2. The holographic picking system of claim 1, wherein the navigation instructions are generated by determining the user's location within a picking area and calculating a path to the predetermined product location.

3. The holographic picking system of claim 2, wherein the user's location is determined via at least one of an NFC, Wi-Fi, GPS, and RFID positioning system.

4. The holographic picking system of claim 2, wherein the user's location is determined via image recognition of predetermined landmarks imaged by a camera of the visor.

5. The holographic picking system of claim 1, wherein the navigation instructions appear as arrows overlaid on the real environment.

6. The holographic picking system of claim 1, wherein the system identifies the product picked by a user via at least one of image recognition, text recognition, a one-dimensional barcode, and a two-dimensional barcode.

7. The holographic picking system of claim 1, wherein the system provides at least one of a visual and an audio communication to the user instructing the user concerning a quantity of products to be picked.

8. The holographic picking system of claim 1, wherein the system provides at least one of a visual and an audio communication to the user to indicate whether the correct item has been picked.

9. The holographic picking system of claim 8, wherein the at least one visual and audio communication comprises a holographic overlay appearing as a green check mark to indicate a correct item has been picked, and a holographic overlay appearing as a red X mark to indicate that an incorrect item has been picked.

10. A machine implemented method of loading a storage container with inventory performed with a visor configured to generate holographic images appearing as overlaid on a real background, the method comprising:

generating instructions for a user to load the storage container with predetermined inventory;

based on the generated instructions, overlaying a holographic image onto the storage container indicating where a product should be placed in the storage container;

validating the placement of the product on the storage container.

11. The method according to claim 10, wherein the instructions are generated based on logistics for later retrieving the inventory from the storage container.

12. The method according to claim 10, wherein the holographic image is a holographic outline of the product to be placed in the storage container.

13. The method according to claim 10, wherein the validating step comprises at least one of a visual and an audio communication indicating whether the correct item has been correctly placed in the storage container.

14. The method according to claim 13, wherein the at least one visual and audio communication comprise a holographic indicator.

15. A machine implemented inventory management method utilizing a visor configured to generate holographic images appearing as overlaid on a real background, the method comprising:

validating a user and receiving logistics information for inventory to be moved by the user;

generating navigation instructions to overlay onto the real background to navigate the user to a predetermined product location;

identifying and validating a product moved by a user;

generating product placement instructions to overlay onto the real background to place the product in a storage location.

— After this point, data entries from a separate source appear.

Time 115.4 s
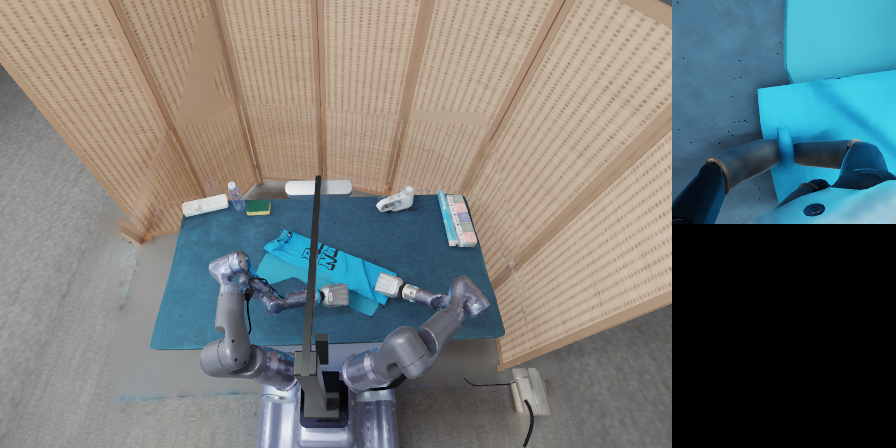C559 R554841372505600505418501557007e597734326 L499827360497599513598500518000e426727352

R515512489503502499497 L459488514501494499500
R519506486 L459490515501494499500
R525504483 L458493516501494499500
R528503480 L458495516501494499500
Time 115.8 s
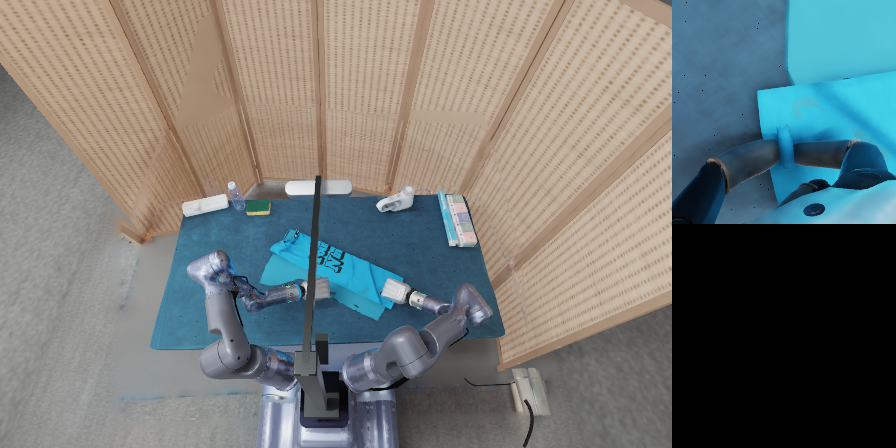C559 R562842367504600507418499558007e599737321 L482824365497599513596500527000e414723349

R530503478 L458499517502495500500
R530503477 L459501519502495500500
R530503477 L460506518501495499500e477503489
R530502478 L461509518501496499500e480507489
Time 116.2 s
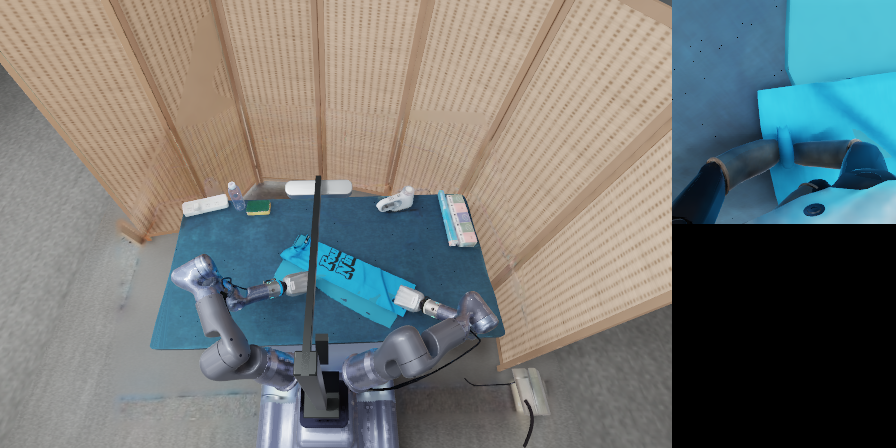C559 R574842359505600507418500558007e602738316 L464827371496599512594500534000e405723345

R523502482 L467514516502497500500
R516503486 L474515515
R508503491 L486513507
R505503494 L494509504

16. The method of claim 15, wherein the navigation instructions are generated by determining the user's location and calculating a path to the storage location.

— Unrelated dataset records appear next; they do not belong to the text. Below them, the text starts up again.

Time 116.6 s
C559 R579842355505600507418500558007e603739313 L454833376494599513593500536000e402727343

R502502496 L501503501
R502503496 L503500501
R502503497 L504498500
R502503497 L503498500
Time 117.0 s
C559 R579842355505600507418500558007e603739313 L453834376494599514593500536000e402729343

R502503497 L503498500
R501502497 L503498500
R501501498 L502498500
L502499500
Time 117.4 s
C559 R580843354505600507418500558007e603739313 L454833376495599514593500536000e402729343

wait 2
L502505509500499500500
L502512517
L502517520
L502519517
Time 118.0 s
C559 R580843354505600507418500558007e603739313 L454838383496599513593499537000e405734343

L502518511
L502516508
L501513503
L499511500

17. The method of claim 15, wherein the navigation instructions appear as arrows overlaid on the real environment.

18. The method of claim 15, wherein the system identifies the product moved by a user via at least one of image recognition, text recognition, a one-dimensional barcode, and a two-dimensional barcode.

19. The method of claim 15, wherein the system provides at least one of a visual and an audio communication to the user instructing the user concerning a quantity of products to be moved.

20. The method of claim 15, wherein the system provides at least one of a visual and an audio communication to the user to indicate whether the correct item has been moved.